By 1787, even the Virginian James Madison had come to understand that ratification by the people was essential to enacting a constitution. The opening words of the federal Constitution--- “We the People of the United States… do ordain and establish this Constitution….”--- were clearly inspired by the Massachusetts constitution of 1780. In effect, the people of Massachusetts---not the educated elite, but farmers and other townsmen in places like Concord, Stoughton, Attleborough, and Pittsfield--- had figured out how, in an operational way, the authority of a constitution could be firmly grounded upon the sovereignty of the people, which distinguished constitutions from the ordinary laws passed by legislatures. The American two-tiered system of law---fundamental and ordinary--- is based on that distinction.

What did “We the People of Massachusetts” think of the federal Constitution proposed by the federal Convention in September 1787? Not much, to judge from their responses.
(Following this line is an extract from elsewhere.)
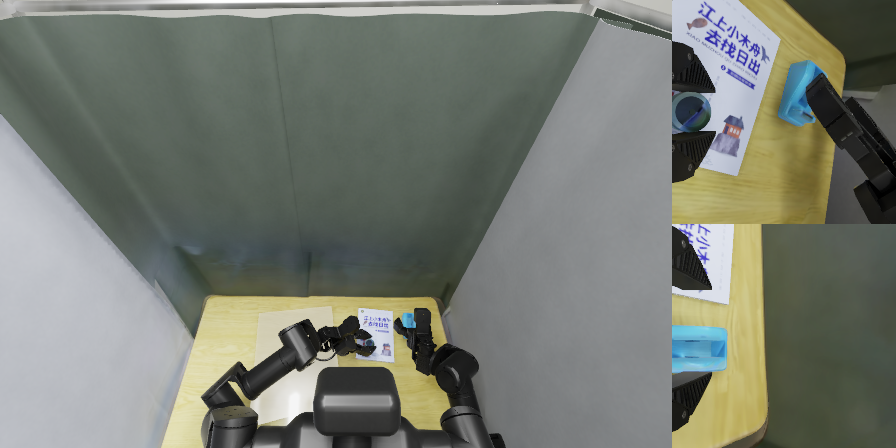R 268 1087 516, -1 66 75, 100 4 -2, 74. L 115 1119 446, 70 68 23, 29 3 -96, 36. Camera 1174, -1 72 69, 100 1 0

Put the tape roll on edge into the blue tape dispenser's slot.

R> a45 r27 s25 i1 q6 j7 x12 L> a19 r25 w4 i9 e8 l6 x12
To be sure, they recognized that it went far toward remedying the embarrassing weakness of the United States under the Articles of Confederation, but they objected to the Federalists’ insistence that it be accepted as written, with no changes. As experienced judges of Constitutions (they had been asked to evaluate the Articles of Confederation as well as the state constitutions proposed in 1778 and 1780), the towns of Massachusetts considered parts of the document confusing or downright dangerous. That was why the small town of Richmond in western Massachusetts, after holding no less than four informational meetings on the Constitution, decided “That the Town think not proper to adopt the Constitution as it now stands.” Fryeburg, Maine (still part of Massachusetts), did not, however, want the Constitution “entirely rejected” since “with proper amendment” it could be “well calculated to promote the welfare of the Union.” Several towns wanted several parts of the Constitution amended, including its provisions on representation, Congressmen’s terms of office, and the ratification of treaties. The town of Townshend also insisted that “a clear declaration of the Rights of the people, or of the Powers of the Several State governments” was of “unspeakable importance.”

The demand for amendments was, in fact, so pervasive that in February 1788 the Massachusetts ratifying convention coupled its ratification of the Constitution with a list of recommended amendments to be adopted after the Constitution went into effect. Four of the next five states that subsequently ratified the Constitution followed its example. Without the Massachusetts device of coupling ratification with recommended amendments, it is unlikely the Constitution would have been ratified. Moreover, the states’ demand for amendments led directly to the first federal Congress’s approval of twelve amendments to the Constitution in September 1789. Under Article V of the Constitution, amendments required the consent of three-quarters of the state legislatures. The ten amendments the requisite number of states approved by the end of 1791 later became what we call the “Bill of Rights.”

Massachusetts was only one state in the union. People elsewhere also played critical roles in the Revolution. But the story of Massachusetts is unusually well documented and the people of the state played a critical role in the design and establishment of American constitutional government. Above all, it demonstrates the democratic component of the Revolution. “We the People” did more than passively approve the work of their elected representatives. They put their minds to the problems of their time, came up with creative solutions, and helped shape the institutional structure of the United States.